Une fois la mission accomplie, j’allais me doucher. Les douches étaient une enfilade de cabines et, alors que je briquais ce corps dormant (selon l’expression de quelqu’un que je connais bien,sans que toutefois je sache si elle cultive un lien avec une belle et un rouet…), j’entendis quelqu’un pénétrer dans le couloir des douches, en claquant la porte et en hurlant. (Ici, suspense).

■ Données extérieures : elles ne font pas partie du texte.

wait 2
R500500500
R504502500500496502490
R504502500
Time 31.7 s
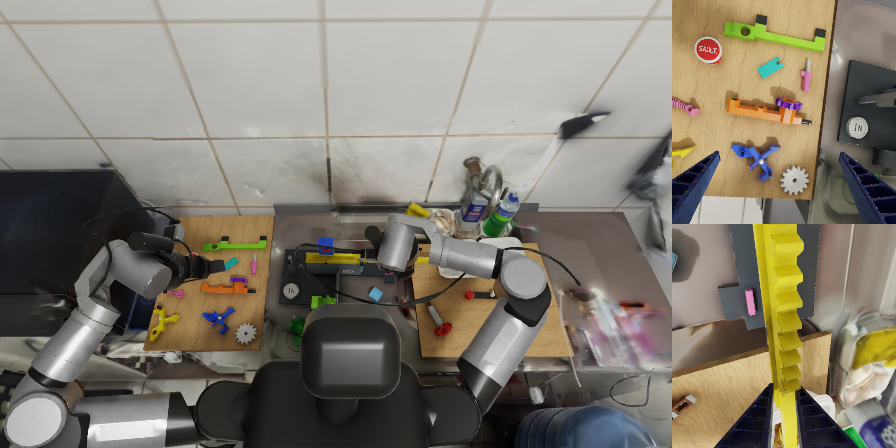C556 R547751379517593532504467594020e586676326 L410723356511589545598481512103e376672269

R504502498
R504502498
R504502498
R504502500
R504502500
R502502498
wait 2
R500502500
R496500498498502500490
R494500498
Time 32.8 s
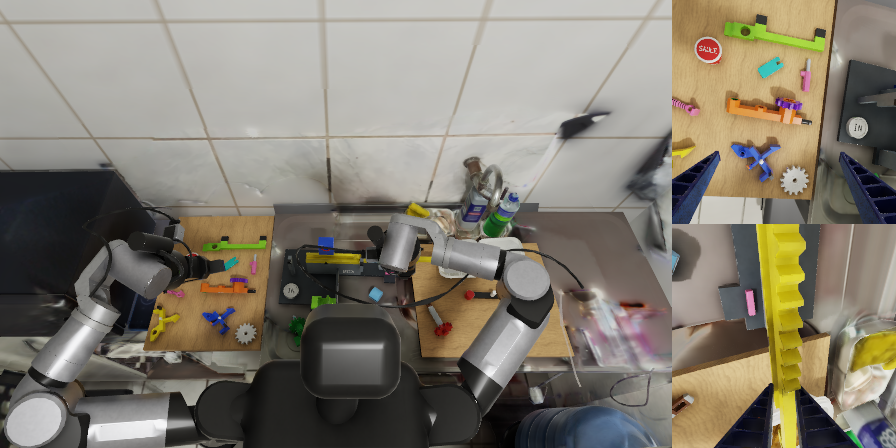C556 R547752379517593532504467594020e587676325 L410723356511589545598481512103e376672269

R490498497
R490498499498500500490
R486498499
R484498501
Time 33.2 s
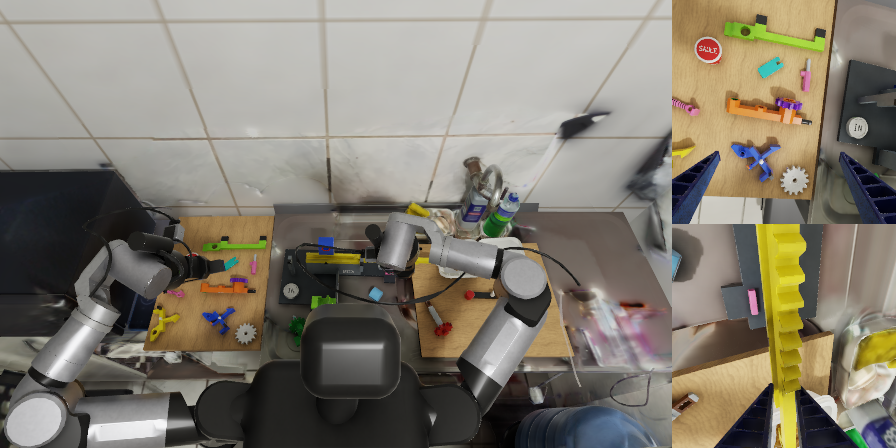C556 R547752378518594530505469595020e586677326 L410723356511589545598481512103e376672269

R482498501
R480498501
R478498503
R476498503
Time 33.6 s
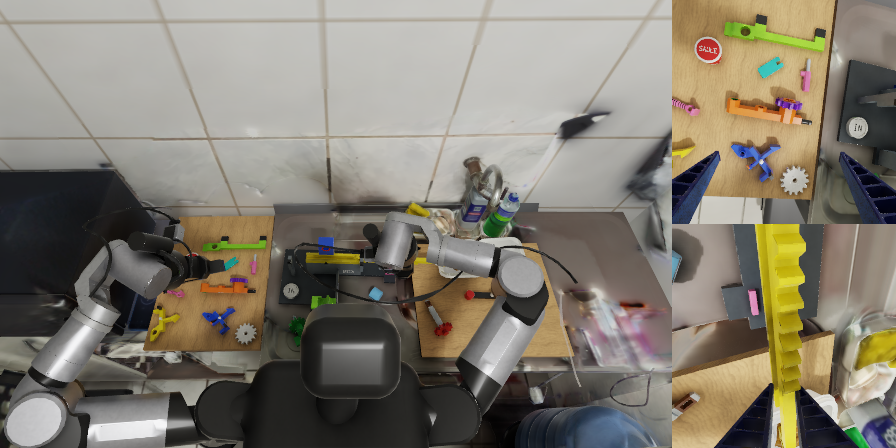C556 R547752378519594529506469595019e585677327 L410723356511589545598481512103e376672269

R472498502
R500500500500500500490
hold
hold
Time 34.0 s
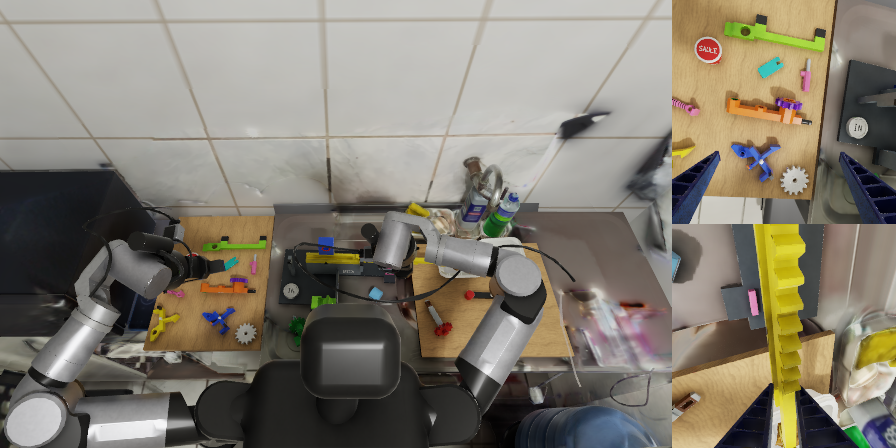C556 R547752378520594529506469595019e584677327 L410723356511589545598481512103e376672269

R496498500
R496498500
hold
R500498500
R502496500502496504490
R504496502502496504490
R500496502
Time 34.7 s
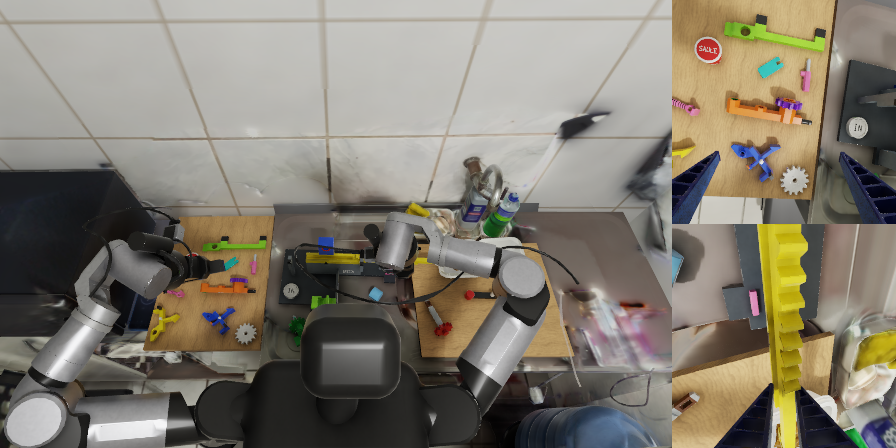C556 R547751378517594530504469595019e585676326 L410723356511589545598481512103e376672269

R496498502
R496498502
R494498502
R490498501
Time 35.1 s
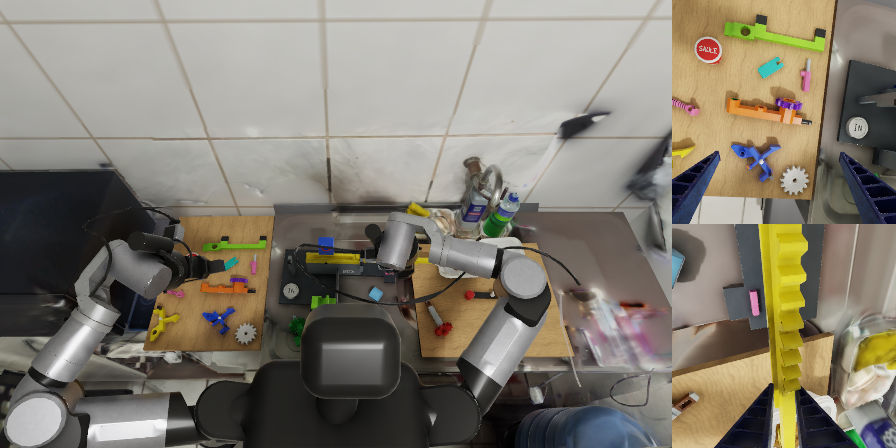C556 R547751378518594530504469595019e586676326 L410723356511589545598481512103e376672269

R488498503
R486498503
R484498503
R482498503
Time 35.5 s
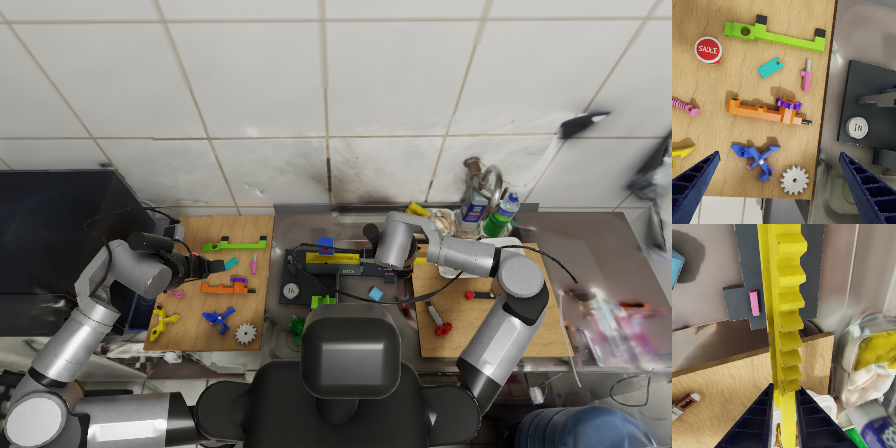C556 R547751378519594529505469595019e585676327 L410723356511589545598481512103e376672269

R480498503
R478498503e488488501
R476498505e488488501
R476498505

«Qui a fait les courses pour la boum de ce soir ?! Elle est où la coooonne qu’a fait les courses pour la boum de ce soir ?!». C’est moi, mais évidemment, je ne le dis pas tout de suite (la vie m’apprit ensuite qu’il valait mieux même parfois éviter de le dire tout court). Je finis par émettre un timide « euh, c’est moi », en ouvrant ma cabine. Nue devant une fille habillée, inculpée de quelque chose, mais de quoi ?, face à une hystérique, je pris soudain conscience que, un jour ou l’autre, aujourd’hui peut-être, je mourrai. Bref. La fille me dit, toujours en criant : «et tu t’es jamais dit dans ta p’tite tête que y avait des gens qu'aimaient pas le chocolat ?!». (C'était une petite fille qui, sûre d'elle, parlait sans aucune négation).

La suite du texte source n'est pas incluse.